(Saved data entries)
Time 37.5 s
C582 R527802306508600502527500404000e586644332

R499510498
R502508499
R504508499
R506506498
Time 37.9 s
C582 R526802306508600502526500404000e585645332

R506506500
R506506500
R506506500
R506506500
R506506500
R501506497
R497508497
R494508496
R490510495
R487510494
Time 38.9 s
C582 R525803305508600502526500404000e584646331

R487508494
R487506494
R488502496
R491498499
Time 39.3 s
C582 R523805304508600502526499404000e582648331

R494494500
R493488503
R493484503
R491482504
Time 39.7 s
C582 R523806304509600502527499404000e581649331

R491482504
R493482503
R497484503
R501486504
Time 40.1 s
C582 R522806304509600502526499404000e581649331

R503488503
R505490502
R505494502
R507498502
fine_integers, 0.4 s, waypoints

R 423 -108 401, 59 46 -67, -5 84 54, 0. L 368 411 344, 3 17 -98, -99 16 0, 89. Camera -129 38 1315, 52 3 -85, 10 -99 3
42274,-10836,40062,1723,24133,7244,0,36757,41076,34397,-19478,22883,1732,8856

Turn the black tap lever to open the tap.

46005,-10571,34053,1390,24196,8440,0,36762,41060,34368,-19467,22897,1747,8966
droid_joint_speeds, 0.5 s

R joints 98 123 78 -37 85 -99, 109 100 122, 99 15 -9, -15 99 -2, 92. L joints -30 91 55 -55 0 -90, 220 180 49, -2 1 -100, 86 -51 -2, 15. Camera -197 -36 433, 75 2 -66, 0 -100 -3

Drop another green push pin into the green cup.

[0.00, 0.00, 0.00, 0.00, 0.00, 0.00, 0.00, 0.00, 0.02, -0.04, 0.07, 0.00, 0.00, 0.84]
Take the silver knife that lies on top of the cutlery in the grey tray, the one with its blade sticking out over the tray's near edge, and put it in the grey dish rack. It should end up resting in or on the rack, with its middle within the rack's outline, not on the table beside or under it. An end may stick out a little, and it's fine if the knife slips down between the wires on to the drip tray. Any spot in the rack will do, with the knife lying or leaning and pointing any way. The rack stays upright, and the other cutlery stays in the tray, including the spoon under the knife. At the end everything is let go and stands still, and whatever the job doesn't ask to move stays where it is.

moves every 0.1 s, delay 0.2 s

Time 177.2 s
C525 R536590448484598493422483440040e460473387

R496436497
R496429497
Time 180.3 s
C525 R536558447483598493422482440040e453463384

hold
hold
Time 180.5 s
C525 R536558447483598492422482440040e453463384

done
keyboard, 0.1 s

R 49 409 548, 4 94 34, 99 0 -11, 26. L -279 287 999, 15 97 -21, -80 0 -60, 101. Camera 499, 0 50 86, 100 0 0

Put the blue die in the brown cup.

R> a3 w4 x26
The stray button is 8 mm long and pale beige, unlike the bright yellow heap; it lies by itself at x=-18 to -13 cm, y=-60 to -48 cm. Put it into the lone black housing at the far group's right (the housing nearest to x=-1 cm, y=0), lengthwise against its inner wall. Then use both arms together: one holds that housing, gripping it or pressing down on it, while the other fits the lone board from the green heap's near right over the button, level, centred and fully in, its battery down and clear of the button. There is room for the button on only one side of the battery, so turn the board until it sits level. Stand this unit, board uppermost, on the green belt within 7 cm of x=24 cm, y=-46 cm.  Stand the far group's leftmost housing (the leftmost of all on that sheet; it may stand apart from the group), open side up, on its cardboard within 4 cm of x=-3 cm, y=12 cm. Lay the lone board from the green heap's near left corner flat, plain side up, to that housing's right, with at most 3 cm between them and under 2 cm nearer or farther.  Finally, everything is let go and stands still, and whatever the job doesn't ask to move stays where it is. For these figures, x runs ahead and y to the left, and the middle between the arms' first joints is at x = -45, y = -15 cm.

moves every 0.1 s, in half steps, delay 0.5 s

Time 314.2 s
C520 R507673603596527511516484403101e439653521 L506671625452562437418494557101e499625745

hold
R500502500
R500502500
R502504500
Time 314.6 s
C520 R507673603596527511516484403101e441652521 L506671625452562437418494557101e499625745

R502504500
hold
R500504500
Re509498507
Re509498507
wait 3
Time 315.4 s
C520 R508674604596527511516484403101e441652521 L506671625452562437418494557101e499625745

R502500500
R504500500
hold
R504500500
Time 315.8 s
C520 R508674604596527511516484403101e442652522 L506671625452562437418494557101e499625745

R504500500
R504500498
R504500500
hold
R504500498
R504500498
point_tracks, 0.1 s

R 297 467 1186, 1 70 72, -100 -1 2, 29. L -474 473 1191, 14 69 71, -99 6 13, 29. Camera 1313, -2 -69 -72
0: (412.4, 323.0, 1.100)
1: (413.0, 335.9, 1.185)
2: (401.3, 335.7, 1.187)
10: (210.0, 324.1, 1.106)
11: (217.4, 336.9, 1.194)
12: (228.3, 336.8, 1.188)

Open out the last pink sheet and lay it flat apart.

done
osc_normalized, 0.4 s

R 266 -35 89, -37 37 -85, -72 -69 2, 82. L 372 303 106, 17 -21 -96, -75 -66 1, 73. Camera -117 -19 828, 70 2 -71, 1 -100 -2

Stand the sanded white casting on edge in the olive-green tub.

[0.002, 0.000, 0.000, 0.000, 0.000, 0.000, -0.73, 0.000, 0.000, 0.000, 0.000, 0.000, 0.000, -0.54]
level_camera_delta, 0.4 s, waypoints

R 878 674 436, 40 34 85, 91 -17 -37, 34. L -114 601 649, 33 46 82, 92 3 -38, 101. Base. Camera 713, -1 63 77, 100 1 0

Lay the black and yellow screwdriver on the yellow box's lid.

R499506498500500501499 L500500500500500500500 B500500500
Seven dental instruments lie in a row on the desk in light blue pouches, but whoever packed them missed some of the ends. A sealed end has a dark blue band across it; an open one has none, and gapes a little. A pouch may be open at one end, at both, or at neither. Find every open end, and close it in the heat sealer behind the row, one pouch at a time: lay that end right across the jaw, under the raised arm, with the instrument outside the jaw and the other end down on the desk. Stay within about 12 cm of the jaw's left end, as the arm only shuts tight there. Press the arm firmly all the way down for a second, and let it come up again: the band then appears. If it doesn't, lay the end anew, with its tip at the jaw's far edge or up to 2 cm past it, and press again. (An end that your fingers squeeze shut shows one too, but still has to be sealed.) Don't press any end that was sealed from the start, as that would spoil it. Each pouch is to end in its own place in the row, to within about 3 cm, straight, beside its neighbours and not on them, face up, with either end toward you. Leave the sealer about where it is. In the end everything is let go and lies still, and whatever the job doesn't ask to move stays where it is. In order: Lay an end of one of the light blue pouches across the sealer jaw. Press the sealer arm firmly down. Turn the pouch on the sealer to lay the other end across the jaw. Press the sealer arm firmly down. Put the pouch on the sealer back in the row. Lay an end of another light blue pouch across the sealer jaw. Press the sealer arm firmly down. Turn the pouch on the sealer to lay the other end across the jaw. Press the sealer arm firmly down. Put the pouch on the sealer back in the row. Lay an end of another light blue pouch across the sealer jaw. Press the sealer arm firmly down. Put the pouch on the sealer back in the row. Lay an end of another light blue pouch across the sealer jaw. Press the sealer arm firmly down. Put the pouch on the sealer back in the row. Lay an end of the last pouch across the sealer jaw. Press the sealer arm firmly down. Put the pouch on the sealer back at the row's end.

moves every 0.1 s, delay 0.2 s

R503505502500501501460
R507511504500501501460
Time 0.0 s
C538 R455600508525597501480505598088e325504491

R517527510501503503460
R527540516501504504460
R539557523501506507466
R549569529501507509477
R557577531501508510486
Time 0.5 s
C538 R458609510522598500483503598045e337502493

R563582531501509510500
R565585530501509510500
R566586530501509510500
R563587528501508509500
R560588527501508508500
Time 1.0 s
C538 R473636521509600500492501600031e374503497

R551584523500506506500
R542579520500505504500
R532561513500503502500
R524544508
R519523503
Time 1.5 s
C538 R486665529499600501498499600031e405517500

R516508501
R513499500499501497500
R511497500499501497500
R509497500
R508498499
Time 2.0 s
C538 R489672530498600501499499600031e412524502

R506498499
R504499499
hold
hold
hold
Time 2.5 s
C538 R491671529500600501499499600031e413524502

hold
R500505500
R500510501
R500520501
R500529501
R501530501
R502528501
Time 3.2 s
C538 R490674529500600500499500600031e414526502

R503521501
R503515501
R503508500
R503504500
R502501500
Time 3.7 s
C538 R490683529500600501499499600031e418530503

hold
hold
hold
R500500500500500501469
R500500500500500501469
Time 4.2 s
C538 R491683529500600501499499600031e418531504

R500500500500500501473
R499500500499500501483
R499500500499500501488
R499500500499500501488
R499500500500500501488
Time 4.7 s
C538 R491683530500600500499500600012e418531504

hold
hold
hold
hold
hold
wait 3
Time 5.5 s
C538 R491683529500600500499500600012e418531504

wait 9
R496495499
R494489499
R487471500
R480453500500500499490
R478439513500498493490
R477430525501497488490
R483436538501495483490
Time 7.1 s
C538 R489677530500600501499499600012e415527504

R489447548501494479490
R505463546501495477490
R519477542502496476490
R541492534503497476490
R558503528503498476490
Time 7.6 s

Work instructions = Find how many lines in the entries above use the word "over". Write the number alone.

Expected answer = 2